Foes of Cawthorn Go to Appeals Court in Last-Ditch Bid To Block His Re-Election Effort

The Tar Heel Republican earlier triumphed in federal court.

Representative Madison Cawthorn. House Television via AP.

Republican voters in North Carolina will receive their primary ballots in two months, and it is uncertain whether they will see Representative Madison Cawthorn’s name listed as a candidate for office. 

The latest twist in the saga of the effort to disqualify Mr. Cawthorn as an “insurrectionist” based on the Disqualification Clause of the 14th Amendment transpired on Monday. The group leading the charge to ban the Tar Heel Republican, Free Speech for People, filed an appeal to the riders of the Fourth Circuit of the United States Court of Appeals.

Their appeal is a last-ditch effort to block Mr. Cawthorn after he triumphed in federal court. A district judge, Richard Myers, held that the 1872 Amnesty Act, passed four years after the Disqualification Clause by a two-thirds vote in Congress, offered a prospective shield of clemency.

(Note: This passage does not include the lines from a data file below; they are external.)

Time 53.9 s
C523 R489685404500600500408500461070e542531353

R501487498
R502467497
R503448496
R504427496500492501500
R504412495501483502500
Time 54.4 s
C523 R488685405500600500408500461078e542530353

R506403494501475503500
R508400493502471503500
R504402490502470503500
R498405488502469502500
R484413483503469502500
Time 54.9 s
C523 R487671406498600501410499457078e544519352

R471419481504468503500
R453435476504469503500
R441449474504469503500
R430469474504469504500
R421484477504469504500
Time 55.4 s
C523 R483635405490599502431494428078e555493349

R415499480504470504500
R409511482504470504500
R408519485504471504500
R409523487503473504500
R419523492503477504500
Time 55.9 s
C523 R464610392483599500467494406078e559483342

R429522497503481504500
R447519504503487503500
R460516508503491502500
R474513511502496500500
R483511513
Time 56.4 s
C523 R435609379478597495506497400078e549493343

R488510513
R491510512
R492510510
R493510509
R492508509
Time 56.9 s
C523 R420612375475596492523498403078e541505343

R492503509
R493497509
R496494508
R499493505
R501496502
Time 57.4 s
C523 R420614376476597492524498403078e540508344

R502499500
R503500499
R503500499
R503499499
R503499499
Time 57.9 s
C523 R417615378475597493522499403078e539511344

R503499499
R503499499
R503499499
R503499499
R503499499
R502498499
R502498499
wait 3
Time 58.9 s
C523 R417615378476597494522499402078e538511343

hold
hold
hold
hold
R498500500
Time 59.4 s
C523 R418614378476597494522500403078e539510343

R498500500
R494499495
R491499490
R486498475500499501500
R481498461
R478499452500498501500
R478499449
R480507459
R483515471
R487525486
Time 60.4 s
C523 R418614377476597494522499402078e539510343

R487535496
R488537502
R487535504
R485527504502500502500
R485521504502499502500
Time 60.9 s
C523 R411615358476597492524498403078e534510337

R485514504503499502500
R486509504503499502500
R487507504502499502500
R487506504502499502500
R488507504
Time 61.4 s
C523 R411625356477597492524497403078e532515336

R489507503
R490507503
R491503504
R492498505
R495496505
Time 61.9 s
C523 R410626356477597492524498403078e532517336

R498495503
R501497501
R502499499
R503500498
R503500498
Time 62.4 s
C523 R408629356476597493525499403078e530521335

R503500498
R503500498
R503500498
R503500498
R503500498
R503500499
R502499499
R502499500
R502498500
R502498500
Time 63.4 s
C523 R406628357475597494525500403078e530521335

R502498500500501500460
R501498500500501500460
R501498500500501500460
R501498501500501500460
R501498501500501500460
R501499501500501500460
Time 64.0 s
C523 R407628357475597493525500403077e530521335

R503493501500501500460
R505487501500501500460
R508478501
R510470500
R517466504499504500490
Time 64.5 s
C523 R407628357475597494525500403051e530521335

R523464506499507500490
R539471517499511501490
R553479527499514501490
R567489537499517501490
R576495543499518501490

That is, it cleared those officeholders who would in the future face accusations of “engaging” in insurrection under the provisions of the 14th Amendment. This holding meant that the Amnesty Act’s protection extended from Confederates to Mr. Cawthorn, whose involvement with the events of January 6 precipitated the challenge.  

In a more immediate sense, Judge Myers’s ruling short-circuited Free Speech’s efforts to challenge Mr. Cawthorn’s candidacy before the North Carolina Board of Elections, which was set to hear the case before Mr. Cawthorn secured the federal injunction.

In its written filing asking the appellate court to reverse Judge Myers, Free Speech for People faces two hurdles. First is convincing the riders of the Fourth Circuit that the North Carolinians opposed to Mr. Cawthorn’s candidacy whom it represents have “standing” to sue. Standing is a legal requirement that the party bringing a case in court actually has the legal right to petition the court for relief. This usually involves showing that a party has been injured. 

However, in this case Judge Myers’s injunction is aimed not at voters but at North Carolina state officials, prohibiting them from blocking Mr. Cawthorn. In order to gain a foothold in the evolving legal terrain, Free Speech needs to argue that because the suit was initially brought by voters, they should be entitled to make their case before courts “permanently and finally block their state candidacy Challenge.” 

In a separate filing, the Board of Elections noted that it has not decided whether it intends to appeal, but that if it does it will not request that the case be heard in an especially expeditious fashion. It also informed the court of appeals that since ballots are due to be printed on March 28, any challenge to Mr. Cawthorn’s candidacy must be resolved by then.

The second matter on which Free Speech will have to sway the Fourth Circuit is the crucial question of whether the Amnesty Act applies prospectively, as Judge Myers ruled, or only retrospectively, as Free Speech maintains. 

In withering language, Mr. Cawthorn’s opponents label the prospective approach championed by Mr. Cawthorn and vindicated by Judge Myers as a “novel and bizarre statutory interpretation contradicts the statutory text, basic logic, legislative history, and Congress’s own understanding.” It would, they say, mean that “the 1872 Act granted amnesty to all future insurrectionists from 1872 until the end of time.”

Instead, Free Speech argues that “if the 1872 Act had intended to render the Disqualification Clause forever nugatory, then, at a minimum, Congress would have plainly said so.” Borrowing language from the realm of trusts and estates, it insists “any plain reading of the 1872 Act necessarily must recognize that it could apply only to lives in being, not future generations of insurrectionists.”

With elections set for May 17, the question of whether the Amnesty Act looks forward or backward is now the front line of Mr. Cawthorn’s battle for his political life.